The Upstart Contenders - Evaluating Reka AI, Mistra, and Cohere

While AI giants like OpenAI, Google, and Anthropic have dominated the large language model landscape, a new crop of ambitious startups are emerging to challenge the status quo. Leveraging the latest innovations in language AI and novel training techniques, upstarts like Reka AI, Mistra, and Cohere are delivering intriguing LLM offerings that could disrupt the playing field.

The experts at LMSYS have put models from these providers through their rigorous gauntlet of evaluations to see how they truly stack up against the behemoths like GPT-4, PaLM, and Claude. And the results reveal some promising contenders that excel in specific areas while still trailing the leaders in overall quality. Let's dive into the benchmarks:

Reka AI

Founded by AI research pioneers, London-based Reka burst onto the scene by training what they claim to be the first "constitutionally constrained" LLM focused on truthfulness and reliability from the ground up. Their RekAI20B and RekAI80B models emphasize factual responses over fluency or creative flair.

Where Reka's LLMs fall behind is in more subjective or open-ended language tasks like story writing, opinionated text generation, and multi-modal capabilities involving audio/visuals. Their scores in those domains trail the established leaders by a fair margin.

However, for applications where factual accuracy and multi-step reasoning are paramount - such as research, analysis, data exploration, or expert system development - Reka's laser focus on truthful outputs could make their offerings extremely valuable and differentiated.

Mistra AI

Taking a contrasting philosophical approach, Mistra's LLMs double down on open-ended generation, creative language, and multi-lingual skills with models like Mistra-MT and Mistra-Writer. Instead of emphasizing factual correctness, these models embrace a more freeform and unbounded approach to language production.

Where Mistra struggles is in areas that require precision, logical coherence, and grounding to factual sources of knowledge. Their models underperform on tasks like question-answering, multi-step math reasoning, and analytical report generation compared to the leading LLMs.

But for use cases where unbridled creativity, linguistic diversity, and free-flowing generation are valued over strict accuracy - such as story ideation, poetry composition, open-domain dialogue - Mistra could be an intriguing option that leans into that unrestrained expressiveness.

Cohere AI

Representing a more general-purpose approach, Cohere was founded by engineers from OpenAI, Google Brain, and University of Toronto. Their core LLMs like Cohere-LX aim to deliver high performance across a wide breadth of language skills without the same level of specialization as Reka or Mistra.

While not quite matching GPT-4's peak scores, Cohere holds its own across a variety of linguistic skills - displaying strong coding abilities, multi-lingual transfer, and summarization talents that could make it appealing for enterprise use cases.

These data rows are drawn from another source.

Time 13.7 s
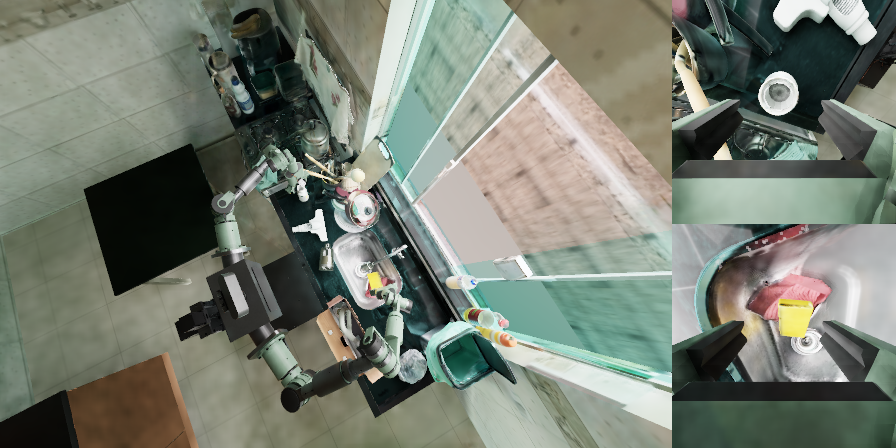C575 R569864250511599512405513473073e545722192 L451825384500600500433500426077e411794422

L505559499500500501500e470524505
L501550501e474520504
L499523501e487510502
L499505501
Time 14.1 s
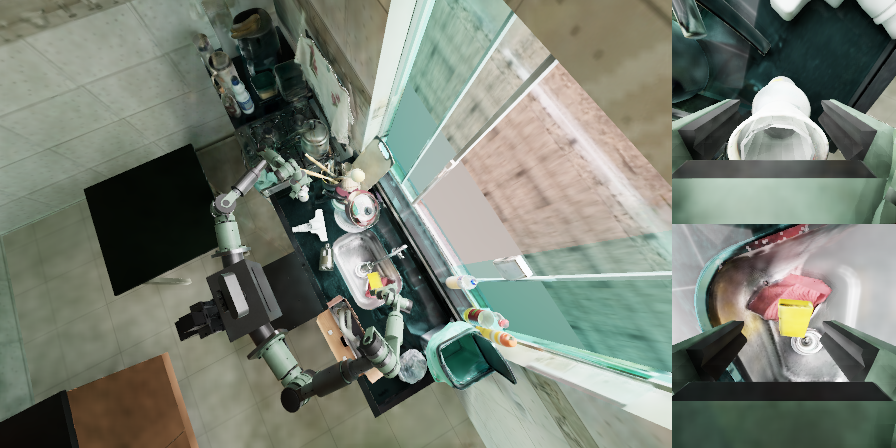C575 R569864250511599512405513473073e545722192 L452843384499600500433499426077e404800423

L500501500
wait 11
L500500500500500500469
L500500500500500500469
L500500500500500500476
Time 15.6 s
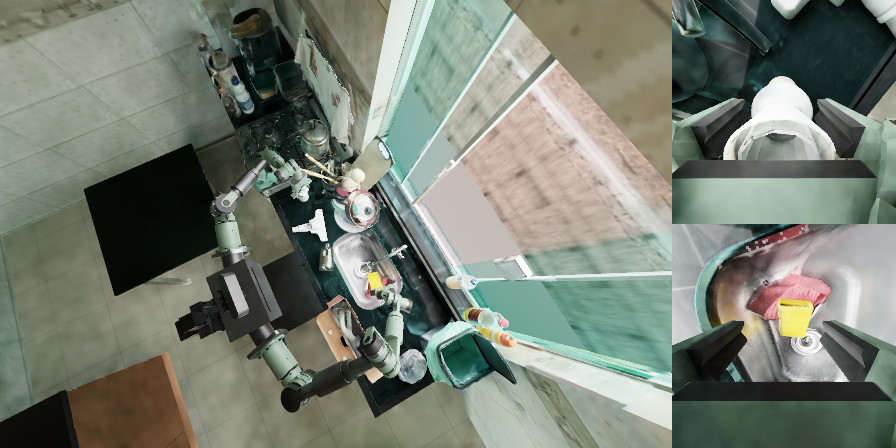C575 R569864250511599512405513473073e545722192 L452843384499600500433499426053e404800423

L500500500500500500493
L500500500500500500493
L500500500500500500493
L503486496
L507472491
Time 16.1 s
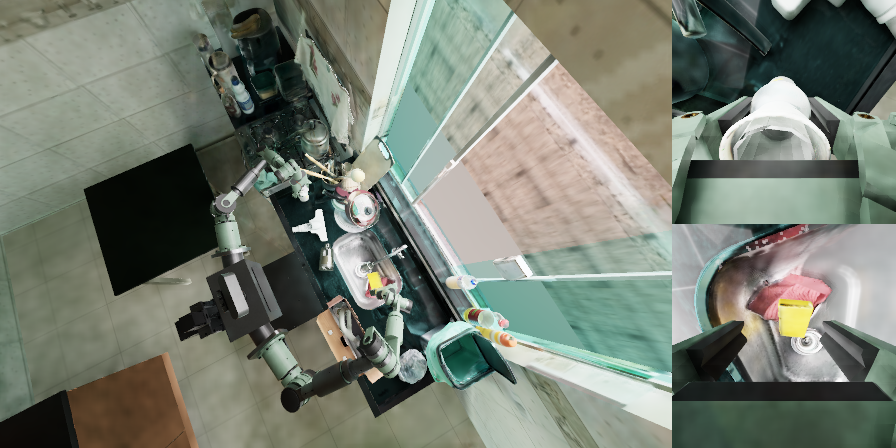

Where Cohere's models fall a bit flatter are in more specialized domains like mathematical reasoning, advanced multi-modal understanding, and open-ended creative ideation. It doesn't lead in any one category, but presents a robust all-around offering.

The Startups' Advantages

So what could give these LLM upstarts an edge over the current AI titans despite trailing in some quality benchmarks? A few key factors:

  1. Agility & Rapid Iteration: As younger and more nimble organizations, startups like Reka, Mistra, and Cohere can move quickly to incorporate the latest AI training techniques, optimize inferencing costs, and rapidly iterate their offerings. They have a pace advantage.
  2. Risk-Taking & Specialization: Without the regulatory pressures of big consumer tech companies, LLM startups can take more risks in areas like constitutional training philosophies (Reka), unconstrained open-ended generation (Mistra), or diving into specialized industry domains. This differentiation could be valuable.
  3. Cost Innovation: If these startups can achieve even comparable quality to incumbents at lower price points through novel techniques, they could win over cost-conscious enterprises with an appealing value proposition.
  4. Potential M&A Plays: Given their head start in next-gen language AI, these upstarts could also make attractive M&A targets for big tech companies looking to rapidly bolster their LLM capabilities through acquisition.

The Road Ahead

While OpenAI, Google, Anthropic, and others clearly maintain an overall lead in LLM quality across the broadest measures, this new crop of nimble startups is pushing the boundaries in fascinating ways that could reshape the landscape down the road.

From ultra-reliable models like Reka's to open-ended creative powerhouses like Mistra to general-purpose high performers from Cohere, we're witnessing an acceleration of innovation happening across the LLM space that will only intensify in 2024 and beyond.

So while the name-brand leaders still reign supreme for most current use cases, developers, enterprises, and technically savvy users would be wise to keep a close eye on the upstart contenders as well. The LLM playing field is widening rapidly - and that increased competition will ultimately drive more breakthroughs to benefit everyone.

For a comparison of rankings and prices across different LLM APIs, you can refer to LLMCompare.